Mayor Megan Barry admitted Wednesday to an extramarital affair with a Metro police sergeant who had been assigned to protect her.
Still, in an exclusive interview with NewsChannel 5 Investigates, Barry insisted that she has not misused taxpayer funds as part of the relationship with Metro Police Sergeant Rob Forrest.
Forrest unexpectedly retired Tuesday after 31 years with the Metro Nashville Police Department.
"I'm very embarrassed, and I'm deeply ashamed, and I'm very sorry," Barry said. "The affair was between two middle-aged consenting adults, and it was a mistake to do this. And I am deeply sorry."
She added, "I know God forgives, but the people of Nashville don't have to -- and I also want to ask for their forgiveness."
Barry's admission came just days after NewsChannel 5 Investigates began inquiring about her use of taxpayer money.
The 54-year-old mayor said the relationship with the 58-year-old sergeant began shortly after her election in September 2015.
City Hall Scandal
We asked, "When it comes to the city of Nashville, you were Sergeant Forrest's boss. Why did you not say, at some point, if I am going to have this relationship, he needs to be removed from my detail?"
"That was a mistake, and I should have," Barry answered.
"So that was failure as the mayor?" we asked.
"That was a failure from a personal perspective to say this is something that is happening and I should remedy this," she continued. "What I should have done was -- not remedy him being a part of my security detail. I should have owned up and not had the affair."

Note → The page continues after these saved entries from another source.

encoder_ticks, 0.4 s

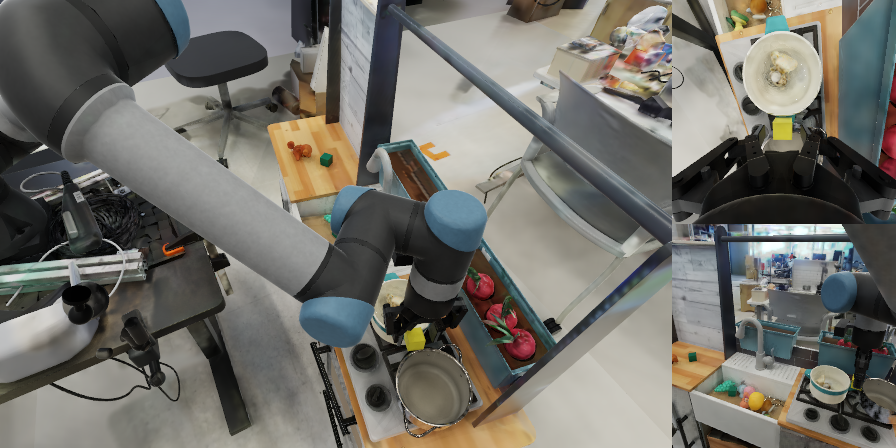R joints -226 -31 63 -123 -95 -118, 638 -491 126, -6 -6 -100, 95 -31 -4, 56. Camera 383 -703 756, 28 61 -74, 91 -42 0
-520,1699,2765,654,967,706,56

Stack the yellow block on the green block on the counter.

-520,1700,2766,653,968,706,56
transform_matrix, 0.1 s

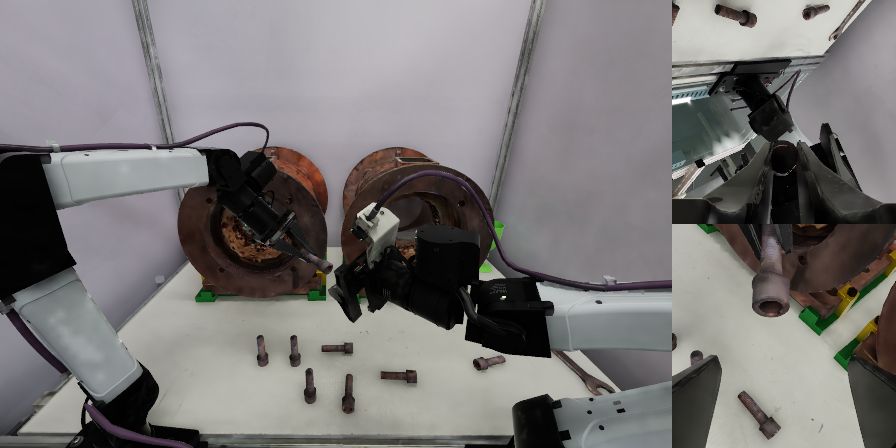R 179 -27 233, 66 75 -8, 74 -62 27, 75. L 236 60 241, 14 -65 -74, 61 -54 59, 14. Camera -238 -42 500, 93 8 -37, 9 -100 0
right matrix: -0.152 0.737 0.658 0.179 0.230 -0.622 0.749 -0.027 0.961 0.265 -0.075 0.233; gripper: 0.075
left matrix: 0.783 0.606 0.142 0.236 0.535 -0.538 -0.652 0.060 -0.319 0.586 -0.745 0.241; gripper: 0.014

During 2017, travel records show Forrest traveled with the mayor to San Francisco, Salt Lake City, Denver, Washington several times, as well as New York.
In September, he flew with her to Athens, Greece.
The next month, he traveled to Paris all, at taxpayer expense.
NewsChannel 5 Investigates asked, "Were all of those legitimate business trips?"
"Absolutely -- every single one of them," she answered. "And if it hadn't been Sergeant Forrest who would have been traveling with me as detail, there would have been other detail traveling with me. The detail security policy is set by the police department. They say I have to travel with security."
In fact, Forrest provided protection for former Mayors Bill Purcell and Karl Dean.
He averaged $34,000 a year in overtime for the last three years of Dean's term.
But after Barry took office, Forrest's overtime pay increased to just below $60,000 in fiscal year 2015-16.
The next year, that increased to more than $75,000, bringing his total pay to $157,187 for fiscal year 2016-17.
Metro Police spokesperson Don Aaron explained that "Mayor Barry has kept a daunting schedule since her election."
"The overtime," Aaron added, "is a reflection of that morning to night AND weekend schedule."
NewsChannel 5 Investigates asked Barry, "Some people will look at that and say that taxpayers are paying for this relationship. What would you say to that?"
"What I think what this reflects," she responded, "is the policy that the police have about making sure that when I am working that I have detail. I don't think it's a secret that I do work a lot and I do have a pretty aggressive schedule."
We asked, "Was he getting paid by taxpayes at any point when you all were having your personal time?"
"No," she insisted.
So how can taxpayers know that all of that overtime was completely legitimate?
Barry responded, "I think that the records will show that, if you look at my schedule versus his overtime, I think you will see that my schedule reflects that I was out there working."
Forrest was also there the day that Barry and her husband Bruce joined Nashville in mourning the death of her son Max.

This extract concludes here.